We describe a case of bronchoesophageal fistula secondary to boncholithiasis not detected by swallow study prior to broncholith removal.
This 43 year old advertising consultant, with a history of hypertension and tobacco addiction, presented with one year of intermittent cough. The patient had approximately eight ounces of greenish sputum production per day with paroxysms of coughing and rare hemoptysis worst upon awakening and upon drinking. His social history was remarkable for living in Minnesota and working with manure during past summer jobs. Initial work-up included spirometry and chest radiography were normal. Empiric therapeutic interventions including successful smoking cessation, a course of antibiotics, bronchodilators, corticosteroids, and acid suppression did not alter his symptoms. A high resolution CT of the chest demonstrated small calcified mediastinal lymph nodes suggestive of remote granulomatous disease. The patients symptoms persisted and a barium esophagram showed a focal outpouching of the left lateral mid-esophageal wall with a tethered appearance adjacent to a one centimeter calcified lymph node without evidence of barium extravasation. Rigid bronchoscopy confirmed the presence of bronchioliths, and three were removed from the left main bronchus (Figure). The patient developed worsened cough after drinking. Repeat barium esophagram showed barium extending from the apex of the previously-seen diverticula into the left lower lobe bronchus. The patient underwent thoracotomy and broncheosphageal repair with symptomatic resolution and return to usual activities within 2 months.

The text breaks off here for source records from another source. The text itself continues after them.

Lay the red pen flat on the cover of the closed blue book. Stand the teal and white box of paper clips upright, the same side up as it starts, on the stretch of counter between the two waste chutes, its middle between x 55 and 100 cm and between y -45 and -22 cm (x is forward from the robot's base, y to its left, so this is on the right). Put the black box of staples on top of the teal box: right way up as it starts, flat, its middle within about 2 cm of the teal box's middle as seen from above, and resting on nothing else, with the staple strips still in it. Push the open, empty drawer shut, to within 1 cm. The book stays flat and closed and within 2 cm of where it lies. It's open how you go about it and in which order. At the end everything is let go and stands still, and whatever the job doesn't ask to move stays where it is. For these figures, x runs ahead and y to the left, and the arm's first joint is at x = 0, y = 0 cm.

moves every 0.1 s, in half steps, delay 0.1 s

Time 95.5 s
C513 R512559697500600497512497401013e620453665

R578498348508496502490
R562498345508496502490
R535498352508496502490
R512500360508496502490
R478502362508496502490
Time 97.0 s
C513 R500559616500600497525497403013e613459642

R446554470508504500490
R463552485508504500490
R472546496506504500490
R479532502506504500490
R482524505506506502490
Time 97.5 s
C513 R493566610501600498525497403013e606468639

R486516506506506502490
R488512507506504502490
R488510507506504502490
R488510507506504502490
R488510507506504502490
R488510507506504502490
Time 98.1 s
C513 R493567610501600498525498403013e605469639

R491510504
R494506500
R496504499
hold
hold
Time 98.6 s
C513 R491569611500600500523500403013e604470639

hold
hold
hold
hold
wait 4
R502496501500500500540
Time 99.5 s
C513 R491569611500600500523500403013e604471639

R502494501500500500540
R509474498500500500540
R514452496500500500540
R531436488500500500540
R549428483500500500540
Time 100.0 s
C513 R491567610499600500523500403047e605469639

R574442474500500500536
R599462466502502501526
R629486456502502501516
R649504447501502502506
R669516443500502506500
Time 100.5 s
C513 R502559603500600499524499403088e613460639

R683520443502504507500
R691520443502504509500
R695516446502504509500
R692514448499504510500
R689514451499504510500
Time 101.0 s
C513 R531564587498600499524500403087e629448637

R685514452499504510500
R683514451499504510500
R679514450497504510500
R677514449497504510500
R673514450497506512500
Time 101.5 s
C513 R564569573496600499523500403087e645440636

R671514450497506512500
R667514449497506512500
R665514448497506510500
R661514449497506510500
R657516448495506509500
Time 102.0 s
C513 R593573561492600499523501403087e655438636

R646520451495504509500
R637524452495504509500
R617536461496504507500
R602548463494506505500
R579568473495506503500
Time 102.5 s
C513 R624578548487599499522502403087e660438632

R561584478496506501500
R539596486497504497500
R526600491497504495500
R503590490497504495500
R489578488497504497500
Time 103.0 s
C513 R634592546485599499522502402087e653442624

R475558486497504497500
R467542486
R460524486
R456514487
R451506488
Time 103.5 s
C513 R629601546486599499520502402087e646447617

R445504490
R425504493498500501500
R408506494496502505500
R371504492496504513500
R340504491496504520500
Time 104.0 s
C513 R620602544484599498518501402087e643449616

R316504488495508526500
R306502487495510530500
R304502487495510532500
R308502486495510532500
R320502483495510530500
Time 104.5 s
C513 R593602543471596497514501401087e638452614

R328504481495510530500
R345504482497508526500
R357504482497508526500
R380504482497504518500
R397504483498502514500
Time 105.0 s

We report a case of acquired bronchoesophageal fistula secondary to broncholithiasis. Such fistula is more commonly caused by infection, tumor, or trauma. Broncholithiasis is a rare disorder and usually the consequence of infection with tuberculosis, histoplasmosis, coccidiodides, actinomycosis or sarcoidosis with rare reports of silicosis as a cause[1,2]. We did not find any evidence of infection by tissue pathology or fungal serum titers and stains. However our patient came from Minnesota, a histoplasma-predominated area, and calcified mediastinal lymphadenopathy on CT is highly suggestive of and consistent with histoplasmosis infection. The most common symptoms of broncholithiasis are nonproductive cough often associated with hemoptysis. Fever or purulent sputum suggestive of respiratory infection is present 11-61% of the time[2,3]. Broncholithasis arises most commonly from the erosion and extrusion of calcified material from bronchopulmonary lymph nodes. In this case, a large lymph node was found between the esophagus and bronchus which eroded into the esophagus and caused the bonchoesophageal fistula. Importantly, the diagnosis of bronchioesophageal fistula is sometimes overlooked when the broncholith occupies the space between the bronchus and esophagus as occurred in our patient yielding the initial unremarkable gastrografin swallow study as described above. Bronchoscopy for broncholith extraction has been characterized as safe and effective for the removal of broncholiths, and the diagnosis of bronchoesophageal fistula was made only after bronchoscopic removal of the broncholith in this case.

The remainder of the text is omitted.